American entrepreneur and conservationist (born 1960)

Toxey Daniel Haas III (born January 21, 1960) is an American entrepreneur and conservationist. He is the founder and CEO of Haas Outdoors, Inc., established in 1986.

==Early life and education==
Haas was born and raised in West Point, Mississippi where he attended Oak Hill Academy. His father Fox took him hunting at Choctaw Bluff, a hunting club near Mobile, Alabama. A tree at their favorite hunting spot known as the Mossy Oak tree would serve as key inspiration in Haas' business career. After graduating in 1976, he continued his education at Mississippi State University. While at Mississippi State, he was a member of Sigma Chi fraternity and attained his bachelor's degree in Business Administration.
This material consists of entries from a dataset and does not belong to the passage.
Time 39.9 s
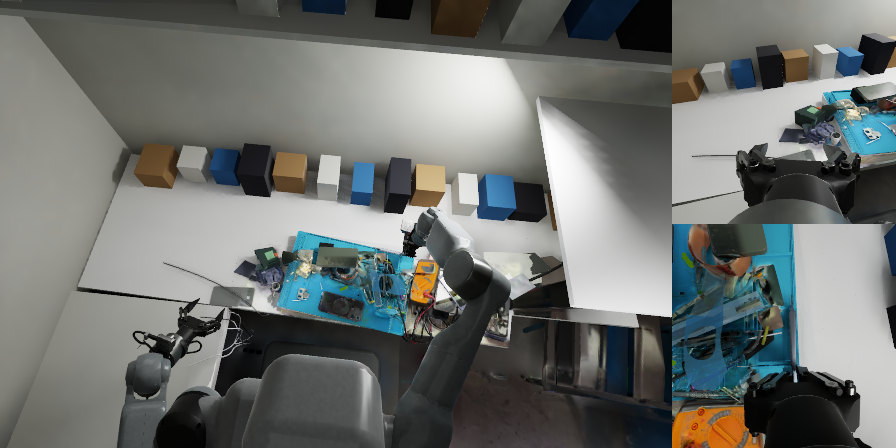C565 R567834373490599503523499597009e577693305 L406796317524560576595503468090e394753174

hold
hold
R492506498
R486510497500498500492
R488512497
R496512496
Haas married Diane Lusk, and they moved back to West Point. He began working for Bryan Foods, a division of Sara Lee.

==Career==
Haas was first inspired by observing a handful of Mississippi dirt, where he noticed that leaves, twigs, and dirt provided "nature’s own camouflage". Haas consequently had an idea to improve the conventional camouflage that hunters used and pursued his first camouflage pattern. After being turned down many times, Crystal Springs Print Works in Georgia agreed to print his pattern. However, they had a 10,000 yard minimum, and he could only afford 800 yards. Haas convinced them to make an exception. Haas officially left his job at Bryan for his entrepreneurial pursuits and enlisted the help of his friend Bill Sugg as his partner.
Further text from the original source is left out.